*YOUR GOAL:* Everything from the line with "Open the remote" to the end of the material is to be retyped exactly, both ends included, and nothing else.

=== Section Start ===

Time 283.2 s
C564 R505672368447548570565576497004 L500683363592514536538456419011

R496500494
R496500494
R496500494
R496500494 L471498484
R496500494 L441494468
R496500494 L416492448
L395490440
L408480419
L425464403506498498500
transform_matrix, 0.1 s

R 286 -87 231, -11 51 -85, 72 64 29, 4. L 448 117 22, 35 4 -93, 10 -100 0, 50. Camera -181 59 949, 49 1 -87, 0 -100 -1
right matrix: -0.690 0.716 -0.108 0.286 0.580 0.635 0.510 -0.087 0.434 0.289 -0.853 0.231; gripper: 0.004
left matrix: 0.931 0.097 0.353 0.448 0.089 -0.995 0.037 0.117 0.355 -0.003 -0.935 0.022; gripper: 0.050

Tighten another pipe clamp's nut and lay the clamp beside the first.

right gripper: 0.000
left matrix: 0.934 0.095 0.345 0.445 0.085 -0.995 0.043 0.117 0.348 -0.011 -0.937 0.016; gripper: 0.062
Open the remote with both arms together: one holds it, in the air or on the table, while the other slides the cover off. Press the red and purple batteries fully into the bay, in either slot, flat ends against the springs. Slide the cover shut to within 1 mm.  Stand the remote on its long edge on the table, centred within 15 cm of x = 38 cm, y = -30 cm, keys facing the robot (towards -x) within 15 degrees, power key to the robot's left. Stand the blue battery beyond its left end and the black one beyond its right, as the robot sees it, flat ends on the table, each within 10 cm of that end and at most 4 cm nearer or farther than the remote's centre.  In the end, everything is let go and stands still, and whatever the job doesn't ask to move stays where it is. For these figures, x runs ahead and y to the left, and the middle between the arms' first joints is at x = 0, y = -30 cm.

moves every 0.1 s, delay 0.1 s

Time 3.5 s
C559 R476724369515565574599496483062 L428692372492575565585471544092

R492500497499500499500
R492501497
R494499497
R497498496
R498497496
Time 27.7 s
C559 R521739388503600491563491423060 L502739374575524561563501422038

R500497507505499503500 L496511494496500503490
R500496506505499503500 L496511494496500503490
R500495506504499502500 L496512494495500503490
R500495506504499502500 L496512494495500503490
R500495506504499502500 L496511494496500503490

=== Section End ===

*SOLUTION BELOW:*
Open the remote with both arms together: one holds it, in the air or on the table, while the other slides the cover off. Press the red and purple batteries fully into the bay, in either slot, flat ends against the springs. Slide the cover shut to within 1 mm.  Stand the remote on its long edge on the table, centred within 15 cm of x = 38 cm, y = -30 cm, keys facing the robot (towards -x) within 15 degrees, power key to the robot's left. Stand the blue battery beyond its left end and the black one beyond its right, as the robot sees it, flat ends on the table, each within 10 cm of that end and at most 4 cm nearer or farther than the remote's centre.  In the end, everything is let go and stands still, and whatever the job doesn't ask to move stays where it is. For these figures, x runs ahead and y to the left, and the middle between the arms' first joints is at x = 0, y = -30 cm.

moves every 0.1 s, delay 0.1 s

Time 3.5 s
C559 R476724369515565574599496483062 L428692372492575565585471544092

R492500497499500499500
R492501497
R494499497
R497498496
R498497496
Time 27.7 s
C559 R521739388503600491563491423060 L502739374575524561563501422038

R500497507505499503500 L496511494496500503490
R500496506505499503500 L496511494496500503490
R500495506504499502500 L496512494495500503490
R500495506504499502500 L496512494495500503490
R500495506504499502500 L496511494496500503490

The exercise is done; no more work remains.